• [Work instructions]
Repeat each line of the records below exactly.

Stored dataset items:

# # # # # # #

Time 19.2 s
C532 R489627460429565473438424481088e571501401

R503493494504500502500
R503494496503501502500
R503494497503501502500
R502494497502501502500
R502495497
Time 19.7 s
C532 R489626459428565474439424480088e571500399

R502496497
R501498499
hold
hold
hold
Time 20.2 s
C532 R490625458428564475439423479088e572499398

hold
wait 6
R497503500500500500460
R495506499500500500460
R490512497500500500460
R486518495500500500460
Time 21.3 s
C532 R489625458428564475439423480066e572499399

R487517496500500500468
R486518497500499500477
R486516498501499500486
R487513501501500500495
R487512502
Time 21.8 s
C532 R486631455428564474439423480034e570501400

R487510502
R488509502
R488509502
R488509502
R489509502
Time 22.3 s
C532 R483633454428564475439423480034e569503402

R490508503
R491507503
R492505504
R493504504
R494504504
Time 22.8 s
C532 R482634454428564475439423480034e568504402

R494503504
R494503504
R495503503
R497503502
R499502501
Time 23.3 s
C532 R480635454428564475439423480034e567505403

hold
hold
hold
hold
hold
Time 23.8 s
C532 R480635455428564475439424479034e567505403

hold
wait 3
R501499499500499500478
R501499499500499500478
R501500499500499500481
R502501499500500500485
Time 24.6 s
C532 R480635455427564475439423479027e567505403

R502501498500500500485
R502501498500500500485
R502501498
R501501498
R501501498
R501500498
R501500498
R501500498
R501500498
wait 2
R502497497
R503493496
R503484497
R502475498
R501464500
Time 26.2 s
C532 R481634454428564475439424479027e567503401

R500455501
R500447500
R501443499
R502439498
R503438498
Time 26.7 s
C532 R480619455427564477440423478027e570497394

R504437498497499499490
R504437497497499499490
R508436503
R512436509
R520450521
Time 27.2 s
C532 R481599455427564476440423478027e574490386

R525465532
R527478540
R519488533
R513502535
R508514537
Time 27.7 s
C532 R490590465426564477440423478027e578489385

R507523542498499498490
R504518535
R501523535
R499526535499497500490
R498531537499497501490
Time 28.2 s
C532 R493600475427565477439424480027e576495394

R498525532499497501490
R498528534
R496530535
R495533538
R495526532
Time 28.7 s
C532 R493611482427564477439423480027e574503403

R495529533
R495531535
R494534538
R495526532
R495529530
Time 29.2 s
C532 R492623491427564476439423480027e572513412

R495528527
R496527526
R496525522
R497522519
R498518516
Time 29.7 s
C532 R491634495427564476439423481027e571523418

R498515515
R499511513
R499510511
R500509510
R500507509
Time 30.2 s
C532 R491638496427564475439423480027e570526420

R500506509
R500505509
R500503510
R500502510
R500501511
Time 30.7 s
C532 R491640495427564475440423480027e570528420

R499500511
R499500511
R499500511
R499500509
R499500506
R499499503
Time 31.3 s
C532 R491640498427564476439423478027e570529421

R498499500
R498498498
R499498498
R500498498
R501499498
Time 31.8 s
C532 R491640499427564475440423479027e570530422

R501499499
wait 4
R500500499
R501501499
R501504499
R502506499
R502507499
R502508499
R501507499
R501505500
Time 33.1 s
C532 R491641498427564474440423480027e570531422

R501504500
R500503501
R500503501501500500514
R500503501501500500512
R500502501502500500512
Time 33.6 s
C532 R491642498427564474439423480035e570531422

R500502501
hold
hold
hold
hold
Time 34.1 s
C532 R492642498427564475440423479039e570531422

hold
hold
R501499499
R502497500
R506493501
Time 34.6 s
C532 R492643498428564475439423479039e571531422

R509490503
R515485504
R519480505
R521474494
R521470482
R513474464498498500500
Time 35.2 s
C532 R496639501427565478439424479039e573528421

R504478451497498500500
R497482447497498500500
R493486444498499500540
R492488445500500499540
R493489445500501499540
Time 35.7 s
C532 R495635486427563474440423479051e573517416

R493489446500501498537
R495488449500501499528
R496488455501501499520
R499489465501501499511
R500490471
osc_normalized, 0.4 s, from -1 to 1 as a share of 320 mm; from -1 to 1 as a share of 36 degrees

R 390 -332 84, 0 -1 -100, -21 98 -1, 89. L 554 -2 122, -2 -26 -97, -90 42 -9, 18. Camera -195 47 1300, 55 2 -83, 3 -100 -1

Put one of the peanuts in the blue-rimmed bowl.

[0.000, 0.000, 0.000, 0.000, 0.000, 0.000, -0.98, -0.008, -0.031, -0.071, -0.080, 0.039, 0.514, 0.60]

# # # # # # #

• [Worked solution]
Time 19.2 s
C532 R489627460429565473438424481088e571501401

R503493494504500502500
R503494496503501502500
R503494497503501502500
R502494497502501502500
R502495497
Time 19.7 s
C532 R489626459428565474439424480088e571500399

R502496497
R501498499
hold
hold
hold
Time 20.2 s
C532 R490625458428564475439423479088e572499398

hold
wait 6
R497503500500500500460
R495506499500500500460
R490512497500500500460
R486518495500500500460
Time 21.3 s
C532 R489625458428564475439423480066e572499399

R487517496500500500468
R486518497500499500477
R486516498501499500486
R487513501501500500495
R487512502
Time 21.8 s
C532 R486631455428564474439423480034e570501400

R487510502
R488509502
R488509502
R488509502
R489509502
Time 22.3 s
C532 R483633454428564475439423480034e569503402

R490508503
R491507503
R492505504
R493504504
R494504504
Time 22.8 s
C532 R482634454428564475439423480034e568504402

R494503504
R494503504
R495503503
R497503502
R499502501
Time 23.3 s
C532 R480635454428564475439423480034e567505403

hold
hold
hold
hold
hold
Time 23.8 s
C532 R480635455428564475439424479034e567505403

hold
wait 3
R501499499500499500478
R501499499500499500478
R501500499500499500481
R502501499500500500485
Time 24.6 s
C532 R480635455427564475439423479027e567505403

R502501498500500500485
R502501498500500500485
R502501498
R501501498
R501501498
R501500498
R501500498
R501500498
R501500498
wait 2
R502497497
R503493496
R503484497
R502475498
R501464500
Time 26.2 s
C532 R481634454428564475439424479027e567503401

R500455501
R500447500
R501443499
R502439498
R503438498
Time 26.7 s
C532 R480619455427564477440423478027e570497394

R504437498497499499490
R504437497497499499490
R508436503
R512436509
R520450521
Time 27.2 s
C532 R481599455427564476440423478027e574490386

R525465532
R527478540
R519488533
R513502535
R508514537
Time 27.7 s
C532 R490590465426564477440423478027e578489385

R507523542498499498490
R504518535
R501523535
R499526535499497500490
R498531537499497501490
Time 28.2 s
C532 R493600475427565477439424480027e576495394

R498525532499497501490
R498528534
R496530535
R495533538
R495526532
Time 28.7 s
C532 R493611482427564477439423480027e574503403

R495529533
R495531535
R494534538
R495526532
R495529530
Time 29.2 s
C532 R492623491427564476439423480027e572513412

R495528527
R496527526
R496525522
R497522519
R498518516
Time 29.7 s
C532 R491634495427564476439423481027e571523418

R498515515
R499511513
R499510511
R500509510
R500507509
Time 30.2 s
C532 R491638496427564475439423480027e570526420

R500506509
R500505509
R500503510
R500502510
R500501511
Time 30.7 s
C532 R491640495427564475440423480027e570528420

R499500511
R499500511
R499500511
R499500509
R499500506
R499499503
Time 31.3 s
C532 R491640498427564476439423478027e570529421

R498499500
R498498498
R499498498
R500498498
R501499498
Time 31.8 s
C532 R491640499427564475440423479027e570530422

R501499499
wait 4
R500500499
R501501499
R501504499
R502506499
R502507499
R502508499
R501507499
R501505500
Time 33.1 s
C532 R491641498427564474440423480027e570531422

R501504500
R500503501
R500503501501500500514
R500503501501500500512
R500502501502500500512
Time 33.6 s
C532 R491642498427564474439423480035e570531422

R500502501
hold
hold
hold
hold
Time 34.1 s
C532 R492642498427564475440423479039e570531422

hold
hold
R501499499
R502497500
R506493501
Time 34.6 s
C532 R492643498428564475439423479039e571531422

R509490503
R515485504
R519480505
R521474494
R521470482
R513474464498498500500
Time 35.2 s
C532 R496639501427565478439424479039e573528421

R504478451497498500500
R497482447497498500500
R493486444498499500540
R492488445500500499540
R493489445500501499540
Time 35.7 s
C532 R495635486427563474440423479051e573517416

R493489446500501498537
R495488449500501499528
R496488455501501499520
R499489465501501499511
R500490471
osc_normalized, 0.4 s, from -1 to 1 as a share of 320 mm; from -1 to 1 as a share of 36 degrees

R 390 -332 84, 0 -1 -100, -21 98 -1, 89. L 554 -2 122, -2 -26 -97, -90 42 -9, 18. Camera -195 47 1300, 55 2 -83, 3 -100 -1

Put one of the peanuts in the blue-rimmed bowl.

[0.000, 0.000, 0.000, 0.000, 0.000, 0.000, -0.98, -0.008, -0.031, -0.071, -0.080, 0.039, 0.514, 0.60]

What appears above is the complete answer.